By 1793, Souham had risen to the rank of général de division during the Flanders Campaign. When his army commander, Jean-Charles Pichegru fell ill, Souham assumed army command and defeated the Allied army at the Battle of Tourcoing in May 1794. He served under Pichegru in Holland (1795), but in 1799 he fell into disgrace on suspicion of being involved in Royalist intrigues. He was reinstated in 1800 and served under Jean Moreau in the Danube campaign of that year.
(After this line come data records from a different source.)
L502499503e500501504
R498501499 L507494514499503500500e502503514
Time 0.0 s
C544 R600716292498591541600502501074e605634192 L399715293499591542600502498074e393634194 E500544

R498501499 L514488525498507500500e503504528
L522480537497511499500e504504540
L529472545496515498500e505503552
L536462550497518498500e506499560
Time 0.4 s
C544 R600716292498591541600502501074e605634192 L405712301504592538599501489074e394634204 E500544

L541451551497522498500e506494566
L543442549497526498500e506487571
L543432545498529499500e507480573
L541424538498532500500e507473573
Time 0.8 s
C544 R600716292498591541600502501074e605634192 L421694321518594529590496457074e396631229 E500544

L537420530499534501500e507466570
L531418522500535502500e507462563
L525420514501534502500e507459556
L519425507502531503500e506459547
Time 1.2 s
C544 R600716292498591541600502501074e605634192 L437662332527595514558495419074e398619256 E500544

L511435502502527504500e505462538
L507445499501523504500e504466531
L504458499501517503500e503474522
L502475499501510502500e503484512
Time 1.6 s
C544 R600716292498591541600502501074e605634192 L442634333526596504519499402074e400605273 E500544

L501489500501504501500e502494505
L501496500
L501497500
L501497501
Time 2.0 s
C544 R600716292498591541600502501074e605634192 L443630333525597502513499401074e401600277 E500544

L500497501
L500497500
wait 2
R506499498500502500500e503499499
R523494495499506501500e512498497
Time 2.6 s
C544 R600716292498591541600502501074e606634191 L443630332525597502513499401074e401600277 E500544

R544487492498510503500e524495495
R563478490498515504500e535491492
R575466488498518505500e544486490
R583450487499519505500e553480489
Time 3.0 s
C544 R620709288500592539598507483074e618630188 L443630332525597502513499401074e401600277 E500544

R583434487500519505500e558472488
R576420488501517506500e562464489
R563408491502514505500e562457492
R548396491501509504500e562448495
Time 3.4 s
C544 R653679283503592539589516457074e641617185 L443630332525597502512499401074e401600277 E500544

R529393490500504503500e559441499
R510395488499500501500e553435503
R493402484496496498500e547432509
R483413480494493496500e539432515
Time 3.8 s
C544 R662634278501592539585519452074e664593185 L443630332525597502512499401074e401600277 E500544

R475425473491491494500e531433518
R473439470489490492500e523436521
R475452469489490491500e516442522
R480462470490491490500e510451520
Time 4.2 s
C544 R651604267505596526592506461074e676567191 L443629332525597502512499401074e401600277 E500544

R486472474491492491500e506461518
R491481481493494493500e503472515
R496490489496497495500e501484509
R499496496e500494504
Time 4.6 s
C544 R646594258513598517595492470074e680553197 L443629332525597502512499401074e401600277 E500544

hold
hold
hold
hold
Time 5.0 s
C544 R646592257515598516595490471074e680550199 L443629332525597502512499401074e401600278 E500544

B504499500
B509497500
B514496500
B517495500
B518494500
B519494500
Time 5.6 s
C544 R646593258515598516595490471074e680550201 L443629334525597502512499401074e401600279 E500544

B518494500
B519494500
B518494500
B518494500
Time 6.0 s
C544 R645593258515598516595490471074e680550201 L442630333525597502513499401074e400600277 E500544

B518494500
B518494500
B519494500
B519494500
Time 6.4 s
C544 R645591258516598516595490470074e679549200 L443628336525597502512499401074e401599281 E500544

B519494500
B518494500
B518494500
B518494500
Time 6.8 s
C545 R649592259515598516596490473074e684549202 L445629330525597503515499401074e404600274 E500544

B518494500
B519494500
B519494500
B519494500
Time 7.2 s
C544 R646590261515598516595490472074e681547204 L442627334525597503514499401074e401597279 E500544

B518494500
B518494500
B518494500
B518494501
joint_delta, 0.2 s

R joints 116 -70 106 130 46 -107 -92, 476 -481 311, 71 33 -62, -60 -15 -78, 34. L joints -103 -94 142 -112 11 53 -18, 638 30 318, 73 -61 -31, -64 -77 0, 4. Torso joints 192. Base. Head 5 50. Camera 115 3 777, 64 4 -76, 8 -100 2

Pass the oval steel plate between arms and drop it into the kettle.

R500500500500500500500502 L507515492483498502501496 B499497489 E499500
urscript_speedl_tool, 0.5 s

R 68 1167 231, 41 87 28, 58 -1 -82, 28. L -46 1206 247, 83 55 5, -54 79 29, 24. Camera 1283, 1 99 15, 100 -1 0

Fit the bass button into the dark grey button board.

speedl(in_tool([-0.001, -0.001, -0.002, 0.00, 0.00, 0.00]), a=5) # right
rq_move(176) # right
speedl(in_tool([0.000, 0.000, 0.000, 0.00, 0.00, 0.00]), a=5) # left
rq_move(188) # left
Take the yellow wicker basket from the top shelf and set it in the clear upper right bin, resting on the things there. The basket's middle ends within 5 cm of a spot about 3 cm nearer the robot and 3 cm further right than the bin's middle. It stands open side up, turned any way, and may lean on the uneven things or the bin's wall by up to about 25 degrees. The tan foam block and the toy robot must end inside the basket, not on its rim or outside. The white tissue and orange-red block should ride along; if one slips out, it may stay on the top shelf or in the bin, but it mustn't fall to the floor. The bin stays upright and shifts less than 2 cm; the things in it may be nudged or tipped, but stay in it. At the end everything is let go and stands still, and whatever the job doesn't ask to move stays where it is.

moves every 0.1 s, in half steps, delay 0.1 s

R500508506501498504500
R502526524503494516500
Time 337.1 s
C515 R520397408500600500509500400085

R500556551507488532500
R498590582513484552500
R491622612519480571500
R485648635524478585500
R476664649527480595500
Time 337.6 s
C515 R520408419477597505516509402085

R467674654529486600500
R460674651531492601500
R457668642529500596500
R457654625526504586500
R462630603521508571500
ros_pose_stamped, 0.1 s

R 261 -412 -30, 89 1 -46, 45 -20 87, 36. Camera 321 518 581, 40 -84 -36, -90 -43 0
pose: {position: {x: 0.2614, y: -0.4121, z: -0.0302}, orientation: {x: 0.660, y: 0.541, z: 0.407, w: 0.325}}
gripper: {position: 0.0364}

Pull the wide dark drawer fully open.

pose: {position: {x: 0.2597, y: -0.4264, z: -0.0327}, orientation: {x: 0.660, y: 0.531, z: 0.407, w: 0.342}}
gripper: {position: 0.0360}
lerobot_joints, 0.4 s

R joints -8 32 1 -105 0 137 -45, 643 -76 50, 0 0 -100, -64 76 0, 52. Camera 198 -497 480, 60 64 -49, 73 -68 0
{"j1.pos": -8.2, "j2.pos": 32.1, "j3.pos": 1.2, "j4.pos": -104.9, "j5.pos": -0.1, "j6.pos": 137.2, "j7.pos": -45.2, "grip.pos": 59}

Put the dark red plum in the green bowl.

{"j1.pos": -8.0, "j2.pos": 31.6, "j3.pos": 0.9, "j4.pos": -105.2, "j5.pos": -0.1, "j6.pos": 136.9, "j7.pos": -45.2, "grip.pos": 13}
During the French Consulate he appears to have been involved in conspiracies and was suspected with his old commanders Moreau and Pichegru of participation in the plot of Georges Cadoudal.

==Empire and later years==

He was unemployed from 1800 to 1809. In the latter year a shortage of available experienced officers caused him to be put back on active duty. He was sent to Spain, where he took a notable part in Gouvion St Cyr's operations in Catalonia. The actions at Vic in which he was wounded won him the title of comte de l'empire.

When Marshal Marmont had been wounded at the Battle of Salamanca in 1812, Marshal André Masséna, who was unable to assume the post himself, recommended Souham for the post. The latter was thus pitted against Wellington, and by skilful maneuvers drove the allied general back from Burgos and regained the ground lost at Salamanca. In January 1813, he was recalled to France.

In 1813, he took command of a division in Marshal Michel Ney's III Corps. At Lützen he greatly distinguished himself. Faced by the bulk of the combined Russian and Prussian armies, he bitterly defended the area around Gross-Gorschen. At the Battle of Leipzig he was wounded while leading III Corps.

After the fall of the First Empire he stayed loyal to the Bourbons and, having suffered for the Royalist cause, was well received by Louis XVIII, who gave him high commands. These honours Souham lost at the return of Napoleon and were regained once more after the Second Restoration. He retired in 1832, and died on 28 April 1837 in Versailles.